Miller’s statement came as President Vladimir Putin was in Ankara to meet with his Turkish counterpart Recep Tayyip Erdogan. The visit marked the fifth face-to-face meeting between the two leaders this year with the rapprochement between Turkey and Russia seemingly in full swing now that the countries have put the shooting down of a Russian fighter-bomber by the Turkish military in late 2015 behind them.

Russia recently sold Turkey its most advanced anti-missile S-400 system to the consternation of NATO and Washington. Turkey has been a NATO member since the 1950s and is supposed to only buy systems that are compatible with NATO hardware, which the S-400 is not. It is the second arms deal Putin has cut with a NATO member, having signed off on a deal to upgrade Bulgaria’s MiGs earlier the same month.

However, it was notable that Putin and Erdogan did not refer to the deal during their press conference after their Ankara talks. Last week, while Erdogan was in New York for the UN General Assembly and a meeting with Donald Trump, U.S. media reports indicated that the transaction could be held in breach of Congress’ latest sanctions against Moscow.

Erdogan has been forced to turn to Russia given the deterioration of his relations with the European Union. During recent German elections German Chancellor Angela Merkel explicitly said that she is calling for a formal end to Turkey’s EU accession bid.

Closer ties with Moscow also make sense in light of a referendum held in Iraq this week calling for the creation of a Kurdish homeland – something Erdogan finds anathema.

But the relations are not perfect. One of the main items on the agenda for the two leaders, who spent two hours talking, was when Turkey can restart its exports of tomatoes to Russia. This is a huge business as Russia produces almost no tomatoes of its own, but Russians love the fruit. The tomato ban is among the last of the sanctions Russia imposed after Turkey shot down the Russian fighter.

However, on the more important gas imports Russia has dramatically changed its tone.

Precarious energy relations

As bne IntelliNews reported in March last year, Russia launched a gas war with Turkey after it unilaterally — and in violation of its contractual delivery obligations — cut supplies by 20 percent overnight, during the nadir of the incident with the plane.

Turkey has precarious energy relations with Russia as it has no gas storage facilities of its own and relies entirely on Moscow to manage the supply of gas used in power stations. The Turks essentially ring the Russians and ask them to send more or less gas as demand fluctuates.

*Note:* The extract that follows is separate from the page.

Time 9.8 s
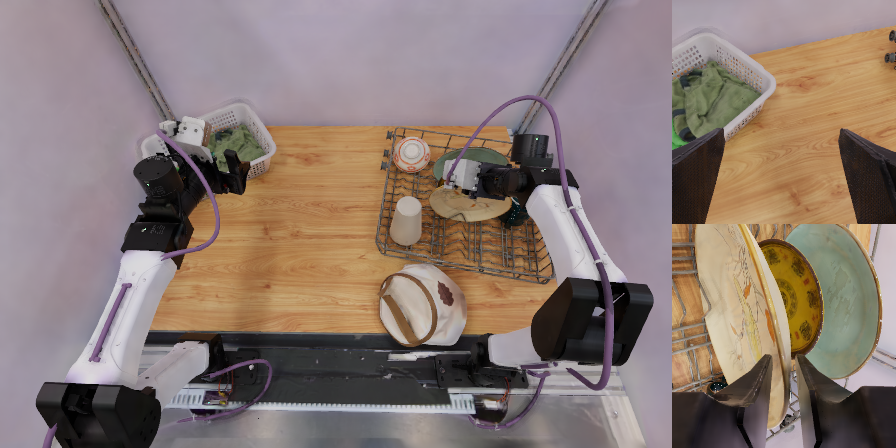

While executives at Gazprom Export — the export wing of state gas behemoth Gazprom — told bne IntelliNews that the decision in 2016 to cut supplies was likely to push Turkey to actively seek alternative energy sources and so damage Russia’s business in the long-term, they also said the order to do so “came from upstairs,” meaning they had no choice but to go ahead.

Now the gas business is booming and everyone seems to have put the fracas behind them. At the same time Russia is actively working on the construction of the TurkStream gas pipeline that runs along a southern route from Russia’s gas fields to reach Turkey and customers in western Europe, despite the fact that Ankara has yet to ratify the construction deal. And more recently Russia’s Rosneft said it is exploring the possibility of building a 30bn cubic metre (bcm) pipeline that would from 2020 deliver natural gas supplies from the Iraqi Kurdistan region to Turkey.

Putin’s ultimate goal seems to be to winkle Turkey out of the West's orbit and bring it into his own sphere of influence. If this is the case then he is registering considerable success.